Touched but impatient, she said, “What about Tom? What do you think about Tom?”

“I’ve only met him a few times….”

“Come on.”

“He’s … what can I say? He’s a man in love.”

“What an expression – ‘in love.’ ”

“People these days like to pretend that being in love is a virus.”

“I’ve noticed, especially at our age.”

“Your age? What do you mean, your age?”

“ ‘In love’ is high-school stuff.”

“You want me to quarrel with that notion?”

“Yes.”

“I don’t think it’s a matter of age at all. I’ve never thought that. Your Uncle Arthur. Your Aunt Velma.”

“I can never believe – ”

“You can’t believe it because you never knew them when their bodies weren’t withered and old.”

“I can’t imagine them – ”

“ – rapturously joined?”

“Well, no.” She felt unaccountably embarrassed.

“I’m not sure that was part of it. It was something else. A sort of ongoing courtship. Something edgy and polite about the way they treated each other, as though they were only pretending to be normal so the rest of us wouldn’t be too uncomfortable. Or too envious. As a young boy I used to find myself staring at them. You know, for all we talk and sing and carry on about being in love, I think it’s a rather rare condition.”

“How rare?” she heard herself asking. What was it she wanted him to say?
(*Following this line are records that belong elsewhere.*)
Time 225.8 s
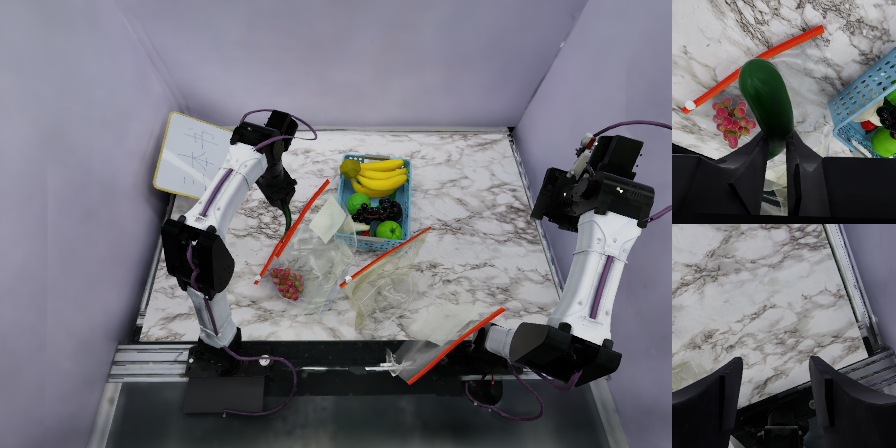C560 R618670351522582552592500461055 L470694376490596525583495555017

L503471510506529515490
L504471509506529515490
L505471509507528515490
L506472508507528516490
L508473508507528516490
“Rare,” was what he answered, “extremely rare,” and she felt he had reached out and blessed her.

A
N ANONYMOUS DONOR
has presented the National Center for Folklore Studies with a small bus which will be used to transport schoolchildren and senior citizens and other interested groups to and from exhibitions, and one bright cold Wednesday morning Fay attended a bus-blessing ceremony. A priest, a rabbi, and a United Church minister were present, along with the staff of the center, the members of its board, and a few representatives from the press. Hannah Webb, the sleeves of her Burberry flapping in a stiff wind, made a short, graceful speech in which she explained how vehicles such as ships and trains are traditionally launched with praise and invocation. Why not a bus? Why not indeed! Blessings were then distributed: to the generous donor, to the appointed driver (Art Frayne), to the prospective passengers and their bodily safety, to the tires, engine, and frame of the cheeky little blue bus itself – blessings, acknowledgment, approbation, sanction.
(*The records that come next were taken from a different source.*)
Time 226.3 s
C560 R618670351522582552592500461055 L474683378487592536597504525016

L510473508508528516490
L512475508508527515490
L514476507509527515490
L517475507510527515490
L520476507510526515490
Blessing, Fay thought later, is what she would like from Onion. From Onion, of all people. Her family will always embrace her choices, and her friends will credit her with good sense, even when she hasn’t earned it. But Onion – out of a different kind of love, a love made of sinew and resolve – will guard her against true harm; Fay’s always known that.
Tell me it’s all right,
she wants to say to Onion.

It’s not approval she wants; the wish for approval strikes her as inappropriate. She wants only Onion’s blessing.
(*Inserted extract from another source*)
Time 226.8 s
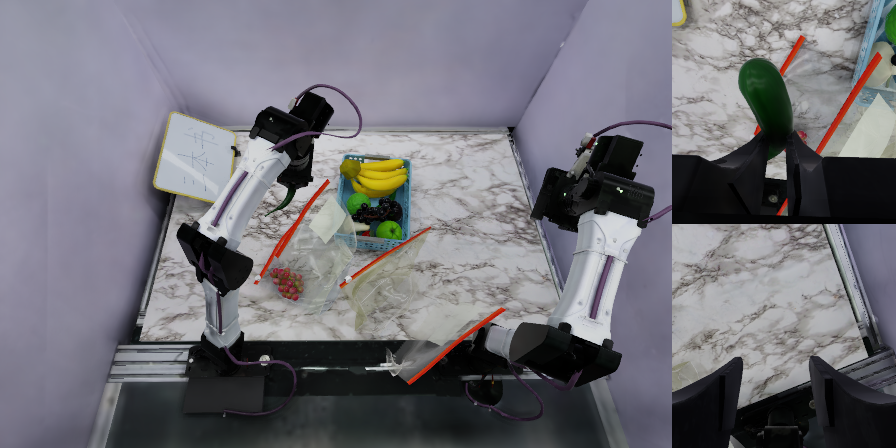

She’s tried to broach the subject from a number of different directions. She’s been bold about it, stopping herself just short of a direct plea for – for what? For consent? For permission? For recognition, at the very least. A word or two.

Never mind about Onion, her father told her. Onion has her own concerns these days.

That much was true. Onion spends almost all her time at Strom’s bedside. She sits erect in the slippery vinyl visitor’s chair, a book open on her lap, reading or not reading, or helping with
Strom’s medication, with his meals. She adjusts his earphones so that his favorite recorded music flows through to him hour after hour. She watches his face for a flicker of an eyelid, for any minute sign of recognition. Often she spends the night with him, too, settling herself stiffly on a portable bed next to his.